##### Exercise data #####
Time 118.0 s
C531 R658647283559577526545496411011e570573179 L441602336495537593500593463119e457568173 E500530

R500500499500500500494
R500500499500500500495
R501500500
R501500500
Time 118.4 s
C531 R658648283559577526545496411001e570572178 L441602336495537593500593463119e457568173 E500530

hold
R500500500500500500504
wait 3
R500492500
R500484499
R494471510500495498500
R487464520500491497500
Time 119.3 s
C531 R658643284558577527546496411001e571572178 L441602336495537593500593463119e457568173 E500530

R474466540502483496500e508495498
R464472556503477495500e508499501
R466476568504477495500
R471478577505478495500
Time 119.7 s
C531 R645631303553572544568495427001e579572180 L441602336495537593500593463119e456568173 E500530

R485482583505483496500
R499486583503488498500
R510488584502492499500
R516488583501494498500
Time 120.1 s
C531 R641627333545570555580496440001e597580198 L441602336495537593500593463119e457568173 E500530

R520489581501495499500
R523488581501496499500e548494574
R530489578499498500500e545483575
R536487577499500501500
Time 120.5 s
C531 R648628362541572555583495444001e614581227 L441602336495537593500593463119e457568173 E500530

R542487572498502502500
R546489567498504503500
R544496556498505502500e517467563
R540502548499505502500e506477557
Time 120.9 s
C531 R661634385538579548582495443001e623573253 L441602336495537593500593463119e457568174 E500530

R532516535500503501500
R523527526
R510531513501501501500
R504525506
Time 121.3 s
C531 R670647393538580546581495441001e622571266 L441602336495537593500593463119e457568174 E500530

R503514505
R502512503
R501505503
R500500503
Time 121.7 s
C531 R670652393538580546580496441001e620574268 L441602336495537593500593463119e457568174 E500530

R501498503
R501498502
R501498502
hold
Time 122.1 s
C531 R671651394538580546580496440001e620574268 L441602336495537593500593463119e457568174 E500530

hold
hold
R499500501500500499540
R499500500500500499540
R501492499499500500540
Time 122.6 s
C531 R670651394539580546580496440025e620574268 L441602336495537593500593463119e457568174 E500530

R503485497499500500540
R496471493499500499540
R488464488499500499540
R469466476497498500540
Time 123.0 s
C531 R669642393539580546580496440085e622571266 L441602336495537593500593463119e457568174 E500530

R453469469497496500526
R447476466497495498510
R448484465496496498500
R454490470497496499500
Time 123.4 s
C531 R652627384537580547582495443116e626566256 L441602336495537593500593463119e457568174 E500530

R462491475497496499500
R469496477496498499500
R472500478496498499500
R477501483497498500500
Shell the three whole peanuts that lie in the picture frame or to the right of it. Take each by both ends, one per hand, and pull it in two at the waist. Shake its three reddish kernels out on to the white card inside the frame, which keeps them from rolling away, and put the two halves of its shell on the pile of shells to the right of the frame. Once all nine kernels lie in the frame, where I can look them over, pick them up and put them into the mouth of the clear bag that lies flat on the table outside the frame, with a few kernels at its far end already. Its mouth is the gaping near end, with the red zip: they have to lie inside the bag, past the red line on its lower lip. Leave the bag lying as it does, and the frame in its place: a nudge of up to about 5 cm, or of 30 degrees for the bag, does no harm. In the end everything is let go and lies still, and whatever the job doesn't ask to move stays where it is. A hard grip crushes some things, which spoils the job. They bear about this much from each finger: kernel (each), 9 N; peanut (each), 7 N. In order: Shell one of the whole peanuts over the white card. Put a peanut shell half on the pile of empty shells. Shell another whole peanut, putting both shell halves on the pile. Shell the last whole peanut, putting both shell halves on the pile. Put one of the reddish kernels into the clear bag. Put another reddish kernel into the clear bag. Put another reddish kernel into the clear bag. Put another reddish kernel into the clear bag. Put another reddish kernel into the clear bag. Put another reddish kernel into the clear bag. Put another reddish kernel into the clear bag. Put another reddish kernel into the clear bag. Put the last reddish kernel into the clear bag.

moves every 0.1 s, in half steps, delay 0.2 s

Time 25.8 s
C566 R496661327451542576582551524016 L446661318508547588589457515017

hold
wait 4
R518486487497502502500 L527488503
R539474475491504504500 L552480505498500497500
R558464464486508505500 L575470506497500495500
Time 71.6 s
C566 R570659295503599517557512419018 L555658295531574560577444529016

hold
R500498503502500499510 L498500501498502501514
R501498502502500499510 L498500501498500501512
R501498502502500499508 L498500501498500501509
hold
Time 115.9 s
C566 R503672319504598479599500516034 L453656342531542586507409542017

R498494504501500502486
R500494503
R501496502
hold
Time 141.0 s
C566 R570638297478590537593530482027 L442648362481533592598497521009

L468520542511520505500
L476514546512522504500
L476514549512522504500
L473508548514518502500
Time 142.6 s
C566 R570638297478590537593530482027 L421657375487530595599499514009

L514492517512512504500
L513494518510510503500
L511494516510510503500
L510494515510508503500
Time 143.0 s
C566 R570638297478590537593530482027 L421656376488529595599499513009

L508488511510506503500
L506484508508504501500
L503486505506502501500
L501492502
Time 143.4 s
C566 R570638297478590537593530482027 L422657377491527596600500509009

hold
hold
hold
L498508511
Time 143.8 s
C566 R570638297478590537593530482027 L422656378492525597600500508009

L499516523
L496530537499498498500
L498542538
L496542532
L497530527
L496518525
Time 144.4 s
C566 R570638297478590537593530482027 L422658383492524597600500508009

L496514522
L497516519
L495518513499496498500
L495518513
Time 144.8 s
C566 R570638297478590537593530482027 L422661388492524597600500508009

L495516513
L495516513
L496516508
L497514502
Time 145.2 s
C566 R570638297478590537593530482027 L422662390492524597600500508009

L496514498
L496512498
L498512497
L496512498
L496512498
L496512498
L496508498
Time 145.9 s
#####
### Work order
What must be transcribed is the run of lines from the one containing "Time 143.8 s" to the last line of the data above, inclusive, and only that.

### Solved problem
Time 143.8 s
C566 R570638297478590537593530482027 L422656378492525597600500508009

L499516523
L496530537499498498500
L498542538
L496542532
L497530527
L496518525
Time 144.4 s
C566 R570638297478590537593530482027 L422658383492524597600500508009

L496514522
L497516519
L495518513499496498500
L495518513
Time 144.8 s
C566 R570638297478590537593530482027 L422661388492524597600500508009

L495516513
L495516513
L496516508
L497514502
Time 145.2 s
C566 R570638297478590537593530482027 L422662390492524597600500508009

L496514498
L496512498
L498512497
L496512498
L496512498
L496512498
L496508498
Time 145.9 s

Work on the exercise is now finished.